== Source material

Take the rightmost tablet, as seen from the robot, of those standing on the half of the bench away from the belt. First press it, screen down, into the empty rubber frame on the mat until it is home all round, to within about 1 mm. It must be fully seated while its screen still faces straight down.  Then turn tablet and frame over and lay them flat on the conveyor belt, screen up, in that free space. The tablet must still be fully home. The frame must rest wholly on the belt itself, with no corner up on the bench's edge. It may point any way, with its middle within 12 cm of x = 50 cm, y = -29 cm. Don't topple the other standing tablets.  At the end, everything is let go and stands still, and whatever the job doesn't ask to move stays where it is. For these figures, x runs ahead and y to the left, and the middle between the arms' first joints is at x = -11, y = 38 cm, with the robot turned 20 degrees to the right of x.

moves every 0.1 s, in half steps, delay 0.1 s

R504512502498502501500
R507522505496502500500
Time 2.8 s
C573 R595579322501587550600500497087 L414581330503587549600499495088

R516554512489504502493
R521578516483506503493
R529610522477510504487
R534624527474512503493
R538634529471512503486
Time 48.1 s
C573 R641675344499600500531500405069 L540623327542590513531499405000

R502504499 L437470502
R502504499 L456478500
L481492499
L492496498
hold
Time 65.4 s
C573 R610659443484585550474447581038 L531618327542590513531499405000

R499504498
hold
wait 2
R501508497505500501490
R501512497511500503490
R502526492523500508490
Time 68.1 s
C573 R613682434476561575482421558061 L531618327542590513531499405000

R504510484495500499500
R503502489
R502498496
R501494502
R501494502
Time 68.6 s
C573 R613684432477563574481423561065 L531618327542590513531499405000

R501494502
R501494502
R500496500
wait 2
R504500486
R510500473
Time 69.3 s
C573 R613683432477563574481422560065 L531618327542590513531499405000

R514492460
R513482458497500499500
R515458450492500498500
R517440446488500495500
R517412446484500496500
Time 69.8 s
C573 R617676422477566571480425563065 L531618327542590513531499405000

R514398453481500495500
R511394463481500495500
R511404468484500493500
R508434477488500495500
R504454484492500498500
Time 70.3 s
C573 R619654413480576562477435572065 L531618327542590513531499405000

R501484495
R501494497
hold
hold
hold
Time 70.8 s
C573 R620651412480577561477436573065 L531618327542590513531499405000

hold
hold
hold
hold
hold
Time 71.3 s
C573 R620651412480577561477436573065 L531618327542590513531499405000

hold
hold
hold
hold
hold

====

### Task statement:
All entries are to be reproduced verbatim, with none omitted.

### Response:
Take the rightmost tablet, as seen from the robot, of those standing on the half of the bench away from the belt. First press it, screen down, into the empty rubber frame on the mat until it is home all round, to within about 1 mm. It must be fully seated while its screen still faces straight down.  Then turn tablet and frame over and lay them flat on the conveyor belt, screen up, in that free space. The tablet must still be fully home. The frame must rest wholly on the belt itself, with no corner up on the bench's edge. It may point any way, with its middle within 12 cm of x = 50 cm, y = -29 cm. Don't topple the other standing tablets.  At the end, everything is let go and stands still, and whatever the job doesn't ask to move stays where it is. For these figures, x runs ahead and y to the left, and the middle between the arms' first joints is at x = -11, y = 38 cm, with the robot turned 20 degrees to the right of x.

moves every 0.1 s, in half steps, delay 0.1 s

R504512502498502501500
R507522505496502500500
Time 2.8 s
C573 R595579322501587550600500497087 L414581330503587549600499495088

R516554512489504502493
R521578516483506503493
R529610522477510504487
R534624527474512503493
R538634529471512503486
Time 48.1 s
C573 R641675344499600500531500405069 L540623327542590513531499405000

R502504499 L437470502
R502504499 L456478500
L481492499
L492496498
hold
Time 65.4 s
C573 R610659443484585550474447581038 L531618327542590513531499405000

R499504498
hold
wait 2
R501508497505500501490
R501512497511500503490
R502526492523500508490
Time 68.1 s
C573 R613682434476561575482421558061 L531618327542590513531499405000

R504510484495500499500
R503502489
R502498496
R501494502
R501494502
Time 68.6 s
C573 R613684432477563574481423561065 L531618327542590513531499405000

R501494502
R501494502
R500496500
wait 2
R504500486
R510500473
Time 69.3 s
C573 R613683432477563574481422560065 L531618327542590513531499405000

R514492460
R513482458497500499500
R515458450492500498500
R517440446488500495500
R517412446484500496500
Time 69.8 s
C573 R617676422477566571480425563065 L531618327542590513531499405000

R514398453481500495500
R511394463481500495500
R511404468484500493500
R508434477488500495500
R504454484492500498500
Time 70.3 s
C573 R619654413480576562477435572065 L531618327542590513531499405000

R501484495
R501494497
hold
hold
hold
Time 70.8 s
C573 R620651412480577561477436573065 L531618327542590513531499405000

hold
hold
hold
hold
hold
Time 71.3 s
C573 R620651412480577561477436573065 L531618327542590513531499405000

hold
hold
hold
hold
hold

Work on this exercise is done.